The age of the cryptocurrency pivot: A Mugglehead roundup
The age of the cryptocurrency pivot: A Mugglehead roundup
Image from Traxer via Unsplash.

Crypto/Blockchain

The age of the cryptocurrency pivot: A Mugglehead roundup

Companies often pivot to cryptocurrency for a mix of financial, strategic, and psychological reasons

In recent years, many companies have shifted from traditional business models to embrace cryptocurrency. This trend shows wider digital asset adoption. Companies pivot to crypto for financial, strategic, and psychological reasons. In biotech and pharma, traditional profitability takes years.

Developing new drugs requires research, clinical trials, and FDA approval. This process often costs hundreds of millions and carries high risk. For firms seeking quicker returns, cryptocurrency offers potential profits faster. Additionally, crypto avoids many regulatory hurdles of clinical trials.

The cryptocurrency market’s momentum also attracts companies. As digital assets rise, leaders feel FOMO—fear of missing out on gains. Some view crypto as both an investment and growth opportunity. Further, firms diversify holdings or pivot completely from their original business.

This strategy helps companies tap booming sectors, attract investor attention, and rejuvenate struggling operations, as seen with Vanadi Coffee SA. In essence, embracing crypto serves practical and psychological purposes. Practical reasons include faster returns and risk diversification.

Psychological reasons include market enthusiasm and meeting investor expectations. However, the pivot carries substantial risk. Still, high growth, liquidity, and market relevance make cryptocurrency more appealing than slow traditional business models.

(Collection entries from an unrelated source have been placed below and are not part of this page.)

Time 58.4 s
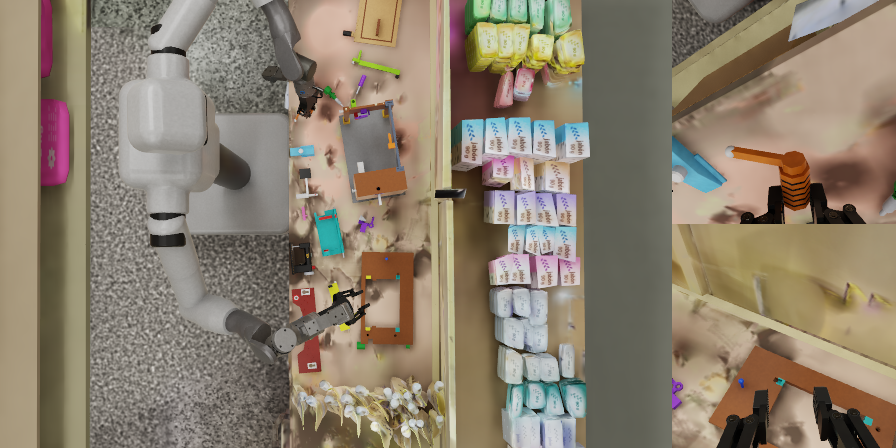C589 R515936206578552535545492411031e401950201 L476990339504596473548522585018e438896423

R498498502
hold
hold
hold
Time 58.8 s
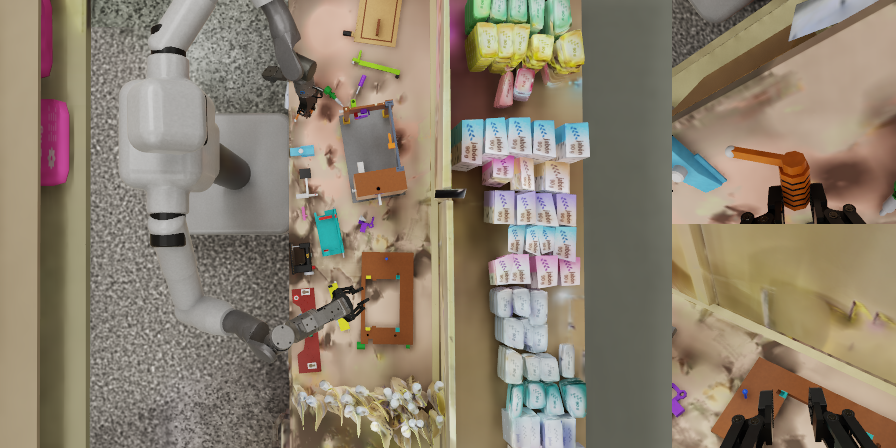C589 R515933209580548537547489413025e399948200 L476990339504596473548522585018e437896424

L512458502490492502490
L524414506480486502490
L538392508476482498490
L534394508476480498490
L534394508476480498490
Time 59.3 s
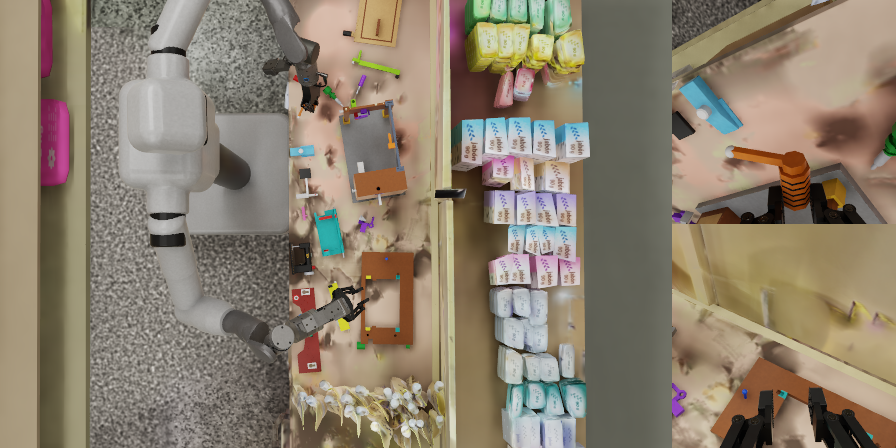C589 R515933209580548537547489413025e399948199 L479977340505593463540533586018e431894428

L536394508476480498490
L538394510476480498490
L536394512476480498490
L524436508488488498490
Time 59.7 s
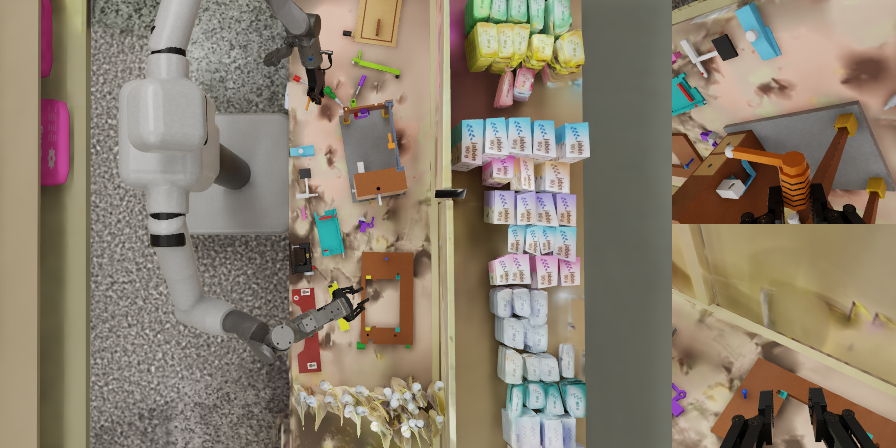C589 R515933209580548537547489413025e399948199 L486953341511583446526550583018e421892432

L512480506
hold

Here are five companies making the pivot.

Forward Industries looks into SOL

Forward Industries’ (NASDAQ: FORD) pivot represents a dramatic transformation from a traditional design services company, primarily serving the medical and technology sectors, into a crypto-focused enterprise.

By shifting its strategy toward holding and managing SOL as a treasury asset, the company is signalling a commitment to integrating blockchain technology into its operations and capital strategy.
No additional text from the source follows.